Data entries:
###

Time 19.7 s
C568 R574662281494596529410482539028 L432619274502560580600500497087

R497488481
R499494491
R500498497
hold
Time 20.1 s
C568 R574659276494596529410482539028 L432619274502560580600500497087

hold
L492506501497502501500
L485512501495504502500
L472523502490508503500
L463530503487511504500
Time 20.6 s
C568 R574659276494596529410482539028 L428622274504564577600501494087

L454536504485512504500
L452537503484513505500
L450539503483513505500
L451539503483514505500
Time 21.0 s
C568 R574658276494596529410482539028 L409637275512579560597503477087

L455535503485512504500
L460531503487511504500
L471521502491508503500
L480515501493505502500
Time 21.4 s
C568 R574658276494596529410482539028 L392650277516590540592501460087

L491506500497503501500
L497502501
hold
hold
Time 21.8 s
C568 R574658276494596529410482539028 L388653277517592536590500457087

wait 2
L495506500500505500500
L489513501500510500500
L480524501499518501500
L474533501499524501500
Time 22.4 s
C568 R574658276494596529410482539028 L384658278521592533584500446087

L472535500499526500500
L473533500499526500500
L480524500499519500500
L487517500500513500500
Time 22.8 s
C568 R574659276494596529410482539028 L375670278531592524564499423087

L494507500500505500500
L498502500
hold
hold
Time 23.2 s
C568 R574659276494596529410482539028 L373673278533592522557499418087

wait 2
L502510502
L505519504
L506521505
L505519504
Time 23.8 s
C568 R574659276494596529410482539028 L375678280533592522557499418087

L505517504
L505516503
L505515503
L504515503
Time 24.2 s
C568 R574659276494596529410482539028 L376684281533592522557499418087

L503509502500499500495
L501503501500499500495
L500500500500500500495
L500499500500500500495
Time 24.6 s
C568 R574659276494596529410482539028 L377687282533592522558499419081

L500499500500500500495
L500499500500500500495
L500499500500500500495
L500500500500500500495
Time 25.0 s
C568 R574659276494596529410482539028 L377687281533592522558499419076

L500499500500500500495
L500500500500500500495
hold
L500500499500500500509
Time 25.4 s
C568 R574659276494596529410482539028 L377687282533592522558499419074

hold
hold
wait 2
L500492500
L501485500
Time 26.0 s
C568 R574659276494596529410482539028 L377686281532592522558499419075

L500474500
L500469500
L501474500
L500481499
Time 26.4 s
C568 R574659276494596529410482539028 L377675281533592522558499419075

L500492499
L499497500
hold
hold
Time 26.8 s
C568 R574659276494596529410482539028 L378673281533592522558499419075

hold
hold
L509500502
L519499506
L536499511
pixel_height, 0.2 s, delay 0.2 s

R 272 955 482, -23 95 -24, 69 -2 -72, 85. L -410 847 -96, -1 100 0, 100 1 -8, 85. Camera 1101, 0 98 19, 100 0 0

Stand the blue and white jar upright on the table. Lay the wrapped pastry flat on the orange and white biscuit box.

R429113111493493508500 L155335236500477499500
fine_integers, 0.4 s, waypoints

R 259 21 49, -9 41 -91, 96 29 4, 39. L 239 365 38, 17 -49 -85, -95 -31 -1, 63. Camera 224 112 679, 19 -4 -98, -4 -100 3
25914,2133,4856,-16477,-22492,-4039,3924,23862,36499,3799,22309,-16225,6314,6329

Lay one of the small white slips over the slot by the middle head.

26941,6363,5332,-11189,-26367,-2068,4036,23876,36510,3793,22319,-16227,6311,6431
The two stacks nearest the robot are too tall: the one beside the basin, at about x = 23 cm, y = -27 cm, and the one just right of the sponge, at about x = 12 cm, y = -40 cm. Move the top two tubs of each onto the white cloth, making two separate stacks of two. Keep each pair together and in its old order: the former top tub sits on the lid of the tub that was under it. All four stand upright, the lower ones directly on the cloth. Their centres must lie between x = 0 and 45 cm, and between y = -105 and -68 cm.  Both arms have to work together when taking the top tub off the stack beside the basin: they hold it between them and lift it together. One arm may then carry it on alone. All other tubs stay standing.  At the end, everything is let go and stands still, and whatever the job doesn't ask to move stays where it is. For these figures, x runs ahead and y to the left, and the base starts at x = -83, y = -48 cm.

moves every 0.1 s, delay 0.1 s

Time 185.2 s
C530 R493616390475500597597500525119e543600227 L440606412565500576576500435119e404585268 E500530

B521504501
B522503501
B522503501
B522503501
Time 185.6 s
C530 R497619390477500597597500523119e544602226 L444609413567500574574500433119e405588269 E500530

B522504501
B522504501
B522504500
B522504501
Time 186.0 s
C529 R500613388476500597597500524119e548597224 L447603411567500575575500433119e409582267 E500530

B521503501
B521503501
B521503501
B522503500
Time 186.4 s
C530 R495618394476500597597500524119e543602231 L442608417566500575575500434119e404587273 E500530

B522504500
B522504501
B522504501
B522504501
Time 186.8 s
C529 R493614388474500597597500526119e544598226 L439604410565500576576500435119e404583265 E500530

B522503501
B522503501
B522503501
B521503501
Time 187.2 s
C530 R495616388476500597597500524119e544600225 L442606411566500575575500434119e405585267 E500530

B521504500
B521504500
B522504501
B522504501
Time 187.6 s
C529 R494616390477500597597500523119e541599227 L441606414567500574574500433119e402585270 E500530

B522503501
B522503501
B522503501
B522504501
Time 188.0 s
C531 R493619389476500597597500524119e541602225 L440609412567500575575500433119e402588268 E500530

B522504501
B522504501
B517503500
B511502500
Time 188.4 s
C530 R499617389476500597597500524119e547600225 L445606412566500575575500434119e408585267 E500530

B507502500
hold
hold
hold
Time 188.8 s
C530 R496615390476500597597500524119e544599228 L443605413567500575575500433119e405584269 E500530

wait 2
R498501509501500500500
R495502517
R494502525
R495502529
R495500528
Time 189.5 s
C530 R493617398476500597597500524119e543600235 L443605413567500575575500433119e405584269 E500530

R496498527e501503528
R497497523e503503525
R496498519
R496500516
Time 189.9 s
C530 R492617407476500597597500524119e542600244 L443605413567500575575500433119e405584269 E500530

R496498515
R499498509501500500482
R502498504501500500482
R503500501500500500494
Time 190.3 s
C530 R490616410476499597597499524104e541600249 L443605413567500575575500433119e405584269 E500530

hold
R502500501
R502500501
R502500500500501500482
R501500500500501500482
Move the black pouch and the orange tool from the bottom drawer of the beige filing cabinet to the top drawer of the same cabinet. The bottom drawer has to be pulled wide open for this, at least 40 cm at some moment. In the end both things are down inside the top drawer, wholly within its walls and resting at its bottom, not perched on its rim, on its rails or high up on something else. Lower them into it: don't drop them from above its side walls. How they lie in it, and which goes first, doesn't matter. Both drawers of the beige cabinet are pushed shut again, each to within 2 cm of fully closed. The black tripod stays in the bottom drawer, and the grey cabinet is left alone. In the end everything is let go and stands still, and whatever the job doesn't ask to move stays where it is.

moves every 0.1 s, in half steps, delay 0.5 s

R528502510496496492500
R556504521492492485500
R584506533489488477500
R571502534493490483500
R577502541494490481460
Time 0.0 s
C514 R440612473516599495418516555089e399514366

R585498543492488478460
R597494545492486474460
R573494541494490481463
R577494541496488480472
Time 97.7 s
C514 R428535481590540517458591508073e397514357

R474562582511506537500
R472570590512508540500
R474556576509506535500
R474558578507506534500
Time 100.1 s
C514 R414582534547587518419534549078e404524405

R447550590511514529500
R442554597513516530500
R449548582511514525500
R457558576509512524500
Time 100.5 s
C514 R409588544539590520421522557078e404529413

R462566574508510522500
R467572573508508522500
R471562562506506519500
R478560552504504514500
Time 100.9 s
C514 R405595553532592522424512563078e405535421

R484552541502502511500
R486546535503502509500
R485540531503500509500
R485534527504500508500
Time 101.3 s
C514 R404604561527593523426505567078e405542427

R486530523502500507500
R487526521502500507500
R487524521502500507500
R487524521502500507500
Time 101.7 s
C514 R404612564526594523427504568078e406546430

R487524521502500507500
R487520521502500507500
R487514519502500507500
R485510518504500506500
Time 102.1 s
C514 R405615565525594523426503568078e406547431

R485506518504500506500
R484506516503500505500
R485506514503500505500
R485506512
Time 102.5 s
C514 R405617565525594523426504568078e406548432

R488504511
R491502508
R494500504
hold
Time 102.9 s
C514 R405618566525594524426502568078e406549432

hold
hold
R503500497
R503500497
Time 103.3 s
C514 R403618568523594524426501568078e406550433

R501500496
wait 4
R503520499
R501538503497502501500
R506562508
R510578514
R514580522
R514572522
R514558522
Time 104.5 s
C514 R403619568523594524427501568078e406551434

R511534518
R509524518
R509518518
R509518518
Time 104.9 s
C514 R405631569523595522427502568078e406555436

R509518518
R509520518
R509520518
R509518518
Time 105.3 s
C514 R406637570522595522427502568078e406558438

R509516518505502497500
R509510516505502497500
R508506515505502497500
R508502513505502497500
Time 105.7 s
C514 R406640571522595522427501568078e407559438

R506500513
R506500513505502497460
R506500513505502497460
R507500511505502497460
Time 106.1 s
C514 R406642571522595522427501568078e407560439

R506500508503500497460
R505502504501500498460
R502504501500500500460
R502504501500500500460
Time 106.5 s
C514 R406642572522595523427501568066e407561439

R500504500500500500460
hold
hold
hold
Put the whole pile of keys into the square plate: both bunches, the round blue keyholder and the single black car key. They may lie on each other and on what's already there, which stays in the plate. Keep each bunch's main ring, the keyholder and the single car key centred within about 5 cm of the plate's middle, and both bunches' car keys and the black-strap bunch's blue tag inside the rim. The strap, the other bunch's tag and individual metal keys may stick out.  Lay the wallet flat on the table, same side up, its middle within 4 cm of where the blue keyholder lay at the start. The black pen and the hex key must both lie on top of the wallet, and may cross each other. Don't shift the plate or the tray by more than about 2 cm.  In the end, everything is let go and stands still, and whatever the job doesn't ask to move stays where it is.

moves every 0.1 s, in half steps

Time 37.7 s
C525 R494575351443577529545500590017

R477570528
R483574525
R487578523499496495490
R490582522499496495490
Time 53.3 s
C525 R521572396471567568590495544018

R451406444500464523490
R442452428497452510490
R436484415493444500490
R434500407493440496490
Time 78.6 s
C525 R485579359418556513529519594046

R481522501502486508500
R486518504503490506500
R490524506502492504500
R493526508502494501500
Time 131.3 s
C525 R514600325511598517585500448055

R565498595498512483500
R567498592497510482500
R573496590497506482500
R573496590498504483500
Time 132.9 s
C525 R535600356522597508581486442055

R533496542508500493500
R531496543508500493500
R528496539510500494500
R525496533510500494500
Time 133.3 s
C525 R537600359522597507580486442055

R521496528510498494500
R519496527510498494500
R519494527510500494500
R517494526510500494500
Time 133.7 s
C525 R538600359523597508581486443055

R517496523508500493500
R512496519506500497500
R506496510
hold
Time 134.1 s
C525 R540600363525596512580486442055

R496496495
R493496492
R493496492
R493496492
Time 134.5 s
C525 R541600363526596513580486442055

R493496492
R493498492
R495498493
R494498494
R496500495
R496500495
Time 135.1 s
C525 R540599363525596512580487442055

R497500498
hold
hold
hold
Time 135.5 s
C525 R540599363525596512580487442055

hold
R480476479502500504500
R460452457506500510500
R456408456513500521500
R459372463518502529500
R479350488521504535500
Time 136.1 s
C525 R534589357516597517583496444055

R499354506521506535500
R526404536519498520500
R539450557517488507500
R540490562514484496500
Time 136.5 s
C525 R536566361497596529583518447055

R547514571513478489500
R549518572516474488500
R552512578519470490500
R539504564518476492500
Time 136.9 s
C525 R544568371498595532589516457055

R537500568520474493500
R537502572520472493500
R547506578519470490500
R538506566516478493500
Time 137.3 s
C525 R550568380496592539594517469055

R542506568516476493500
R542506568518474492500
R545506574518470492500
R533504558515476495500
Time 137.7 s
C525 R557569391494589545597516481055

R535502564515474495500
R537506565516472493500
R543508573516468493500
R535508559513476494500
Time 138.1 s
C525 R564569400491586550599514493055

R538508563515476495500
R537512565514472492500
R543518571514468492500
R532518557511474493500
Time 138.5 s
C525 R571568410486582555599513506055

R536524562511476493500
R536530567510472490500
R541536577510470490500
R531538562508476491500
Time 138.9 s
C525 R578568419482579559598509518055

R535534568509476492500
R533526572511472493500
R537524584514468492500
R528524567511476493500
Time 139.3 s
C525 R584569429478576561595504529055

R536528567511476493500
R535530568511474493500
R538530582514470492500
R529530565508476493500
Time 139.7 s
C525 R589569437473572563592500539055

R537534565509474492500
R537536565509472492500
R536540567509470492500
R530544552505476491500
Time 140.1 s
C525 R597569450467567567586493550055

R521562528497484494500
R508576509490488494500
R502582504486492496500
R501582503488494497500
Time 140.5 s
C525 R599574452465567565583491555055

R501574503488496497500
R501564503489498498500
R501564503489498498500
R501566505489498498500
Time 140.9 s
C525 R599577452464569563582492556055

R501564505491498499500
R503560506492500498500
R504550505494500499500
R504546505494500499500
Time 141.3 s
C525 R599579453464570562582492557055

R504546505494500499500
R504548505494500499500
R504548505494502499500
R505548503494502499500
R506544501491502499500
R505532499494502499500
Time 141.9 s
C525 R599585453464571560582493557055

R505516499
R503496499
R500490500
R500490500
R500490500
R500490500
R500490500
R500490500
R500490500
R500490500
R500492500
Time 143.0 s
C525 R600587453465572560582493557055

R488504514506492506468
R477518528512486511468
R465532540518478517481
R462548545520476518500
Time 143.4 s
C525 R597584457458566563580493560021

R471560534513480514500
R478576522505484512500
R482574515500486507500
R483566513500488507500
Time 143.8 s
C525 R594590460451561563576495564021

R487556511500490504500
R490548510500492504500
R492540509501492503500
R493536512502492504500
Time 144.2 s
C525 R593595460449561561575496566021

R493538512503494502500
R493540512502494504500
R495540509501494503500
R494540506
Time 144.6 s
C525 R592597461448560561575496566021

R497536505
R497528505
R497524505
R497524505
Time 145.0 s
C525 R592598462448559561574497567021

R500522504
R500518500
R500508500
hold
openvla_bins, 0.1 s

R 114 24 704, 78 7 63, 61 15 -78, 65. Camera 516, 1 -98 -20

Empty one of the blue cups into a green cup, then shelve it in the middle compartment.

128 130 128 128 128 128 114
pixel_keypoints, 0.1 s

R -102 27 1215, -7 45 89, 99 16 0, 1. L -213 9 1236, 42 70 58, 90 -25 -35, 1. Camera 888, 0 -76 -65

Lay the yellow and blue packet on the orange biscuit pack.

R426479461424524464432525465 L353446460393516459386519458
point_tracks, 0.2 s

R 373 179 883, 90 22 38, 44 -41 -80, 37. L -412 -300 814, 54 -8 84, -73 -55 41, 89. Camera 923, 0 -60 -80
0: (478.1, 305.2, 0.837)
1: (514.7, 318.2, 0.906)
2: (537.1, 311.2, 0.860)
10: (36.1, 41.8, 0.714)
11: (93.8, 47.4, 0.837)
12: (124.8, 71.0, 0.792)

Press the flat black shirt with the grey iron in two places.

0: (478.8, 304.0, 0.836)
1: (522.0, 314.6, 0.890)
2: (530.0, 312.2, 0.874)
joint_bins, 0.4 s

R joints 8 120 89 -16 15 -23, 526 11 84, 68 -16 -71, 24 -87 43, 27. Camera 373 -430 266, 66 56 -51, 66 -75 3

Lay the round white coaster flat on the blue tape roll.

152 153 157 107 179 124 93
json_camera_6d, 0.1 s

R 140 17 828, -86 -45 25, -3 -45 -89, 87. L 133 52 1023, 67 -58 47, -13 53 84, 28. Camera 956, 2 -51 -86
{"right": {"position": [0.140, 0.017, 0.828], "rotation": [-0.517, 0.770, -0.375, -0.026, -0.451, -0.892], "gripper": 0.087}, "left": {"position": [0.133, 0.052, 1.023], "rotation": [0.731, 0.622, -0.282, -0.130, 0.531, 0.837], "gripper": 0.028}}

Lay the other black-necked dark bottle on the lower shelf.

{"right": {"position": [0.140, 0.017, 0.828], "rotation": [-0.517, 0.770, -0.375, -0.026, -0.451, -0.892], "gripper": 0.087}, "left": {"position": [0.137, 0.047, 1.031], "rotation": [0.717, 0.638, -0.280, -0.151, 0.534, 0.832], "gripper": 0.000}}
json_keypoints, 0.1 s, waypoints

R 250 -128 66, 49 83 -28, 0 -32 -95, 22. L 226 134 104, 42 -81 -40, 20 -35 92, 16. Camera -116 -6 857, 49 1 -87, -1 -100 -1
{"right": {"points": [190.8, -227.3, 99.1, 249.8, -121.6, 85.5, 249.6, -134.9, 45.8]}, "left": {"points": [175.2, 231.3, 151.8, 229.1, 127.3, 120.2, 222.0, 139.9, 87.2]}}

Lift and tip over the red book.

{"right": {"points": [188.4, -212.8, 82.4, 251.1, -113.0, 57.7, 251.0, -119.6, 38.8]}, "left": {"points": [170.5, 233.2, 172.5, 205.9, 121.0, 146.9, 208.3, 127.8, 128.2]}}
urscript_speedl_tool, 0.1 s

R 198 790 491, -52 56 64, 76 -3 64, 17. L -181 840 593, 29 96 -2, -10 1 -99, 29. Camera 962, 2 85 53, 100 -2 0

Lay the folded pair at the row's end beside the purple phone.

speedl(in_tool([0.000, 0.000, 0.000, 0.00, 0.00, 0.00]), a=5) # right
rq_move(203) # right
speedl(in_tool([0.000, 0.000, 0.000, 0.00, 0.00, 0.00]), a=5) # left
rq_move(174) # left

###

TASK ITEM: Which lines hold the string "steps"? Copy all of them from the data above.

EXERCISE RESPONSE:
moves every 0.1 s, in half steps, delay 0.5 s
moves every 0.1 s, in half steps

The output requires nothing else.